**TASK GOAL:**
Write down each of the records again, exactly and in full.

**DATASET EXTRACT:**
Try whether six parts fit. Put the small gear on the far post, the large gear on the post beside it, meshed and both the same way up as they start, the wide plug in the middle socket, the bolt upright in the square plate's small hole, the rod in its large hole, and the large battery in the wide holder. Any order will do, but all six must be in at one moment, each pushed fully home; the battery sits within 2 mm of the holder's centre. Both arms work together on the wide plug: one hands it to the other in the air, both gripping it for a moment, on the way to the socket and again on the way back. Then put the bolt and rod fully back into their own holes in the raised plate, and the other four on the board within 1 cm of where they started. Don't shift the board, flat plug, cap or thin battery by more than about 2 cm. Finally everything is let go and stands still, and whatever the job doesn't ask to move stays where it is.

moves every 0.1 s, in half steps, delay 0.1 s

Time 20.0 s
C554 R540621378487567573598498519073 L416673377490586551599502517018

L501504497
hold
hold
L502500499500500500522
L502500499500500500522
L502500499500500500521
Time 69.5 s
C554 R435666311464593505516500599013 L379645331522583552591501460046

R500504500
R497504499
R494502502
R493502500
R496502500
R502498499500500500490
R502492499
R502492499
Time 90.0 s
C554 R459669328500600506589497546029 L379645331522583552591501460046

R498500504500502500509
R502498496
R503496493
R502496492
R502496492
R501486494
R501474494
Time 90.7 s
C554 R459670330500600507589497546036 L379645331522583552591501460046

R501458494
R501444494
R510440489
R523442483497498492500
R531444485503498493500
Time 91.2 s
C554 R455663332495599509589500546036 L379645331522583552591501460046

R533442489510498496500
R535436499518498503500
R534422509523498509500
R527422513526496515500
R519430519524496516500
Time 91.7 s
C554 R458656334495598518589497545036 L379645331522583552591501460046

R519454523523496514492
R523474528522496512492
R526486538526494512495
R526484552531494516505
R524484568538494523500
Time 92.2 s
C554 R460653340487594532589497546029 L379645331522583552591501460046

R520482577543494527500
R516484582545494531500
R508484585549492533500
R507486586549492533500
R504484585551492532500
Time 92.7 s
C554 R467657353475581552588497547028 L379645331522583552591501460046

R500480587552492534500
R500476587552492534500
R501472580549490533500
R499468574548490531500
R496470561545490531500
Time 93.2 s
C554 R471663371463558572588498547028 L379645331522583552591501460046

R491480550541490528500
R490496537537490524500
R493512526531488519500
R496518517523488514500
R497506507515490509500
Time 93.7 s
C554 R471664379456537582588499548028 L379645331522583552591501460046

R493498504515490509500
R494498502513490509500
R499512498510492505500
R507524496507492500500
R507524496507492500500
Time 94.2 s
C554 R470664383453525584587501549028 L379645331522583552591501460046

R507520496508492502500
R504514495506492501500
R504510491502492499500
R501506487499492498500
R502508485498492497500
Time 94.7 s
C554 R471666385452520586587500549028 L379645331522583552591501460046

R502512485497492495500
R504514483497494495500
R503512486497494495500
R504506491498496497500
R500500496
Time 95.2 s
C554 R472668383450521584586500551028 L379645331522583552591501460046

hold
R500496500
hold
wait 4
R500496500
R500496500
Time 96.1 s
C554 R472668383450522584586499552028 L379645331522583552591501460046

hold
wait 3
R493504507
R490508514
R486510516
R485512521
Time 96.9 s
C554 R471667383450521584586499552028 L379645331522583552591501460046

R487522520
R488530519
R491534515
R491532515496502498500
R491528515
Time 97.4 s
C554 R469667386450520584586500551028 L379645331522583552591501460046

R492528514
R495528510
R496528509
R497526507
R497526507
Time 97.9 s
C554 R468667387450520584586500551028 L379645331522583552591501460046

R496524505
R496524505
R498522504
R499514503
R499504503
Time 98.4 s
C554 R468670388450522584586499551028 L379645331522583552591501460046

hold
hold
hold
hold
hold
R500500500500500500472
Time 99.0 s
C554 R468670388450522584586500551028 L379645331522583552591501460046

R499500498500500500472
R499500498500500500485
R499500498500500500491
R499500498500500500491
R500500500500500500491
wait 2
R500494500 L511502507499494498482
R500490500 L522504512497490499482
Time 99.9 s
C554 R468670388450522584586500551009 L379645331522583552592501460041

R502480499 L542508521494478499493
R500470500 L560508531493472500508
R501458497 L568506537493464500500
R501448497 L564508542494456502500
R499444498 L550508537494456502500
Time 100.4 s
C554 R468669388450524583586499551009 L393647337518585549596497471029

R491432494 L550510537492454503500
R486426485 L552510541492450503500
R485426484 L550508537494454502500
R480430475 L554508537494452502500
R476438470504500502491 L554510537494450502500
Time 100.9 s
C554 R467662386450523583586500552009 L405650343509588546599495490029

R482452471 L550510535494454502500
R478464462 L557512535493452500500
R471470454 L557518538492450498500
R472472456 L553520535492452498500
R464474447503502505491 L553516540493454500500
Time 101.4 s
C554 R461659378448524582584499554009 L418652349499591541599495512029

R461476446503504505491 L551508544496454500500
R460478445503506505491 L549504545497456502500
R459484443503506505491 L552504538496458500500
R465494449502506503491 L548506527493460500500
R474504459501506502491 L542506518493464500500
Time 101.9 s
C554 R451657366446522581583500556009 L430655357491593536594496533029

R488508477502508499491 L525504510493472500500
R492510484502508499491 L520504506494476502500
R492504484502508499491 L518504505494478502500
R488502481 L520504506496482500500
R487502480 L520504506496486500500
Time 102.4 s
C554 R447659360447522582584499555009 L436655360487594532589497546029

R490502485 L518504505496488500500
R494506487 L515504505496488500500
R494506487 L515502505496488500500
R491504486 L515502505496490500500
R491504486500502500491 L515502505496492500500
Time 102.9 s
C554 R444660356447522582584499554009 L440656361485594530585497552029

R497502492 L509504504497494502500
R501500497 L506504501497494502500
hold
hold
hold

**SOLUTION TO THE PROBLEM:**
Try whether six parts fit. Put the small gear on the far post, the large gear on the post beside it, meshed and both the same way up as they start, the wide plug in the middle socket, the bolt upright in the square plate's small hole, the rod in its large hole, and the large battery in the wide holder. Any order will do, but all six must be in at one moment, each pushed fully home; the battery sits within 2 mm of the holder's centre. Both arms work together on the wide plug: one hands it to the other in the air, both gripping it for a moment, on the way to the socket and again on the way back. Then put the bolt and rod fully back into their own holes in the raised plate, and the other four on the board within 1 cm of where they started. Don't shift the board, flat plug, cap or thin battery by more than about 2 cm. Finally everything is let go and stands still, and whatever the job doesn't ask to move stays where it is.

moves every 0.1 s, in half steps, delay 0.1 s

Time 20.0 s
C554 R540621378487567573598498519073 L416673377490586551599502517018

L501504497
hold
hold
L502500499500500500522
L502500499500500500522
L502500499500500500521
Time 69.5 s
C554 R435666311464593505516500599013 L379645331522583552591501460046

R500504500
R497504499
R494502502
R493502500
R496502500
R502498499500500500490
R502492499
R502492499
Time 90.0 s
C554 R459669328500600506589497546029 L379645331522583552591501460046

R498500504500502500509
R502498496
R503496493
R502496492
R502496492
R501486494
R501474494
Time 90.7 s
C554 R459670330500600507589497546036 L379645331522583552591501460046

R501458494
R501444494
R510440489
R523442483497498492500
R531444485503498493500
Time 91.2 s
C554 R455663332495599509589500546036 L379645331522583552591501460046

R533442489510498496500
R535436499518498503500
R534422509523498509500
R527422513526496515500
R519430519524496516500
Time 91.7 s
C554 R458656334495598518589497545036 L379645331522583552591501460046

R519454523523496514492
R523474528522496512492
R526486538526494512495
R526484552531494516505
R524484568538494523500
Time 92.2 s
C554 R460653340487594532589497546029 L379645331522583552591501460046

R520482577543494527500
R516484582545494531500
R508484585549492533500
R507486586549492533500
R504484585551492532500
Time 92.7 s
C554 R467657353475581552588497547028 L379645331522583552591501460046

R500480587552492534500
R500476587552492534500
R501472580549490533500
R499468574548490531500
R496470561545490531500
Time 93.2 s
C554 R471663371463558572588498547028 L379645331522583552591501460046

R491480550541490528500
R490496537537490524500
R493512526531488519500
R496518517523488514500
R497506507515490509500
Time 93.7 s
C554 R471664379456537582588499548028 L379645331522583552591501460046

R493498504515490509500
R494498502513490509500
R499512498510492505500
R507524496507492500500
R507524496507492500500
Time 94.2 s
C554 R470664383453525584587501549028 L379645331522583552591501460046

R507520496508492502500
R504514495506492501500
R504510491502492499500
R501506487499492498500
R502508485498492497500
Time 94.7 s
C554 R471666385452520586587500549028 L379645331522583552591501460046

R502512485497492495500
R504514483497494495500
R503512486497494495500
R504506491498496497500
R500500496
Time 95.2 s
C554 R472668383450521584586500551028 L379645331522583552591501460046

hold
R500496500
hold
wait 4
R500496500
R500496500
Time 96.1 s
C554 R472668383450522584586499552028 L379645331522583552591501460046

hold
wait 3
R493504507
R490508514
R486510516
R485512521
Time 96.9 s
C554 R471667383450521584586499552028 L379645331522583552591501460046

R487522520
R488530519
R491534515
R491532515496502498500
R491528515
Time 97.4 s
C554 R469667386450520584586500551028 L379645331522583552591501460046

R492528514
R495528510
R496528509
R497526507
R497526507
Time 97.9 s
C554 R468667387450520584586500551028 L379645331522583552591501460046

R496524505
R496524505
R498522504
R499514503
R499504503
Time 98.4 s
C554 R468670388450522584586499551028 L379645331522583552591501460046

hold
hold
hold
hold
hold
R500500500500500500472
Time 99.0 s
C554 R468670388450522584586500551028 L379645331522583552591501460046

R499500498500500500472
R499500498500500500485
R499500498500500500491
R499500498500500500491
R500500500500500500491
wait 2
R500494500 L511502507499494498482
R500490500 L522504512497490499482
Time 99.9 s
C554 R468670388450522584586500551009 L379645331522583552592501460041

R502480499 L542508521494478499493
R500470500 L560508531493472500508
R501458497 L568506537493464500500
R501448497 L564508542494456502500
R499444498 L550508537494456502500
Time 100.4 s
C554 R468669388450524583586499551009 L393647337518585549596497471029

R491432494 L550510537492454503500
R486426485 L552510541492450503500
R485426484 L550508537494454502500
R480430475 L554508537494452502500
R476438470504500502491 L554510537494450502500
Time 100.9 s
C554 R467662386450523583586500552009 L405650343509588546599495490029

R482452471 L550510535494454502500
R478464462 L557512535493452500500
R471470454 L557518538492450498500
R472472456 L553520535492452498500
R464474447503502505491 L553516540493454500500
Time 101.4 s
C554 R461659378448524582584499554009 L418652349499591541599495512029

R461476446503504505491 L551508544496454500500
R460478445503506505491 L549504545497456502500
R459484443503506505491 L552504538496458500500
R465494449502506503491 L548506527493460500500
R474504459501506502491 L542506518493464500500
Time 101.9 s
C554 R451657366446522581583500556009 L430655357491593536594496533029

R488508477502508499491 L525504510493472500500
R492510484502508499491 L520504506494476502500
R492504484502508499491 L518504505494478502500
R488502481 L520504506496482500500
R487502480 L520504506496486500500
Time 102.4 s
C554 R447659360447522582584499555009 L436655360487594532589497546029

R490502485 L518504505496488500500
R494506487 L515504505496488500500
R494506487 L515502505496488500500
R491504486 L515502505496490500500
R491504486500502500491 L515502505496492500500
Time 102.9 s
C554 R444660356447522582584499554009 L440656361485594530585497552029

R497502492 L509504504497494502500
R501500497 L506504501497494502500
hold
hold
hold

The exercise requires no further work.